Мне не повезло: в одну из ночей я сильно простудился, слег. Вспыхнуло воспаление легких. Болезнь протекала медленно, тяжело. Я часто бредил и все беспокоился — кто же по понедельникам станет носить обед Петру Васильевичу и Варваре Варфоломеевне. Мать успокаивала меня: пока я болею, она сама будет кормить стариков.
Однажды, в очередной понедельник, мать, вернувшись от Ивановых, не пришла ко мне, как обычно, передать от стариков привет и пожелание скорейшего выздоровления. Я встревожился, окликнул ее. Она не отозвалась. Мне послышалось — она в кухне, всхлипывает.
— Мама, — громко крикнул я, — иди сюда, мама!
Она не отозвалась, потом вошла ко мне, заговорила как обычно.
Я успокоился.
Подняться с постели и выйти из дома мне
Сразу же я отправился к Ивановым. На звонок долго никто не выходил, затем, раздались знакомые шаркающие шаги, щелкнул замок. В дверях стояла Варвара Варфоломеевна. Я не узнал ее — глаза были пустые, почти мертвые, голова сильно тряслась.
— Что с вами, Варвара Варфоломеевна, — спросил я, — вы больны?
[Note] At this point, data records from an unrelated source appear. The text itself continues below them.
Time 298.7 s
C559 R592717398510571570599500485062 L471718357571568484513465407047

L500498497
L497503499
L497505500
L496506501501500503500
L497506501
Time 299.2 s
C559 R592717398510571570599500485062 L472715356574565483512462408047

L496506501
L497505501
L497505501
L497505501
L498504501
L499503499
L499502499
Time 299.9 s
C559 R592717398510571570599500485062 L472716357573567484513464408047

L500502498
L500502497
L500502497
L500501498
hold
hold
— Я? — Она подняла голову, и я увидел, как лицо ее мгновенно залилось слезами. — Я… со мной ничего, а вот дядечка…
Я схватил ее за руку.
— Ради бога! Что с Петром Васильевичем?
Она незряче взглянула на меня.
— Разве вы… вы не знаете? Дядечки нет…
— Когда же это случилось? — Я не верил, не мог поверить услышанному.
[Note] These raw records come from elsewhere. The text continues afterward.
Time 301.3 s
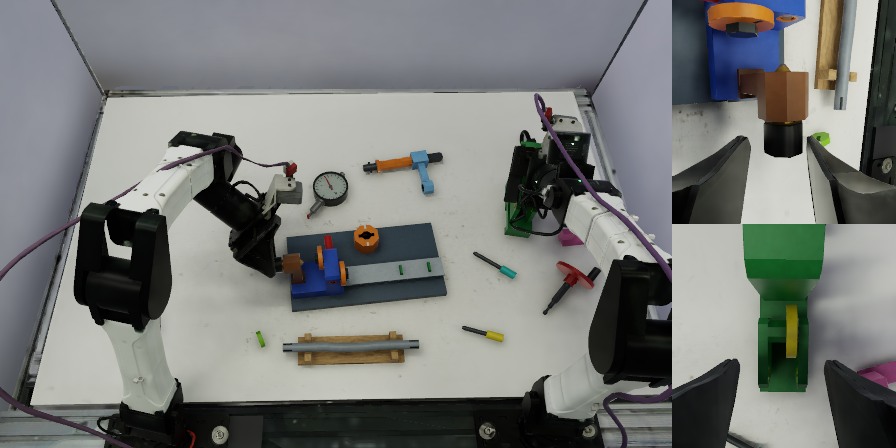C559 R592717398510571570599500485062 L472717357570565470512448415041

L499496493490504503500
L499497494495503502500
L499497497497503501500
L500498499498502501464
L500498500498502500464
— Месяц назад… Вечером читал, спокойно лег спать и не проснулся… — Не прощаясь со мною, она через силу поплелась в дом.
Я припал головой к теплой от мартовского солнца, облупившейся парадной двери и громко, не сдерживаясь, заплакал. Вдруг взгляд мой остановился на медной дощечке: под надписью «Петр Васильевич Иванов» стояло — «нет дома».
ГОРОД ОТЦА
Почти все пассажиры вышли из поезда еще перед Куранском — конечной станцией, и мы с Вадимом остались в вагоне вдвоем.
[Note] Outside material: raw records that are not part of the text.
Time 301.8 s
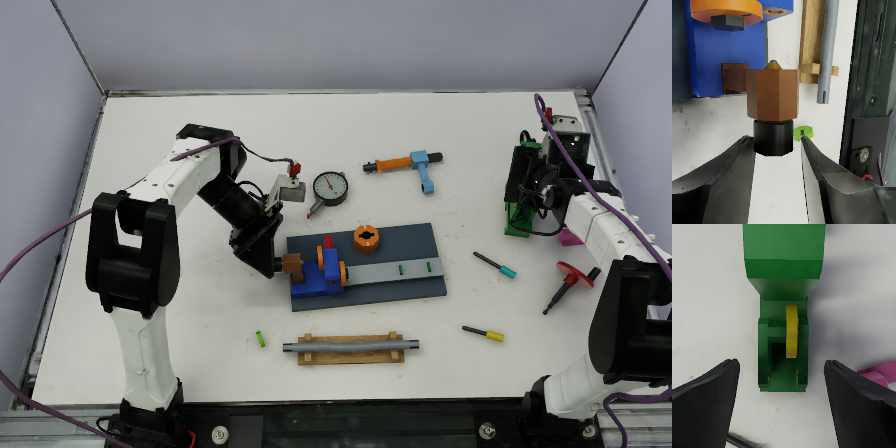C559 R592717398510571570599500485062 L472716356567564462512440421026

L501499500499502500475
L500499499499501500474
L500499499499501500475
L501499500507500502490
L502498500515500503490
Был второй час ночи. В открытое окно тянуло предрассветным холодом, хотя небо еще не посветлело, было безоблачным, ясным и все, от зенита до горизонта, тихо мерцало мелкими и крупными звездами.
Я видел, как в окне то появлялась, то исчезала поднявшаяся уже очень высоко синяя Вега, а над самой землей стлался огромный Пегас.
Вадим спал на голой скамейке, скорчившись и натянув на голову пиджачок с хлястиком и большими накладными карманами. Рубашка вылезла из штанов, и поясница была голой. Этот пиджачок с длинными брюками — первый взрослый костюм — были куплены перед самым отъездом, когда Вадим благополучно перешел в пятый класс.
Я встал — закрыть окно, но раму заело. Все в этом вагоне было старое, расхлябанное, никудышное. Еще днем мне бросилась в глаза медная дощечка над дверью в тамбур. Вагон был выпущен в тысяча девятьсот двадцать пятом году, и с тех пор он, как видно, все мотается на этой короткой, заброшенной железнодорожной ветке. И я подумал, что, может быть, уже и ездил в этом вагоне, когда возвращался домой на студенческие каникулы. Это бывало всегда в середине июня, поезд приходил в Куранск так же, как и сейчас, — поздней ночью. Я тогда бросил опостылевший истфак, перевелся на биологический, — потеряв год, снова стал первокурсником, с жадностью набросился на новую, живую науку, пристрастился к ботанике, собирал растения везде — даже на обочине тротуаров: под насмешливыми взглядами прохожих останавливался, подчеркнуто спокойно выкапывал перочинным ножом хилую «пастушью сумку» или жесткий икотник. Впереди были каникулы — праздные два с половиной месяца — делай что хочешь: можно купаться в зарастающем блестящим рдестом Осколе и загорать на сыром, истоптанном коровами берегу; можно лежать в саду, читать «Амок», или кайгородовские книжки о лесе, или Гауфа по-немецки со словариком в конце — надо же хотя бы в институте изучить язык, от которого по глупости все время отлынивал в школе.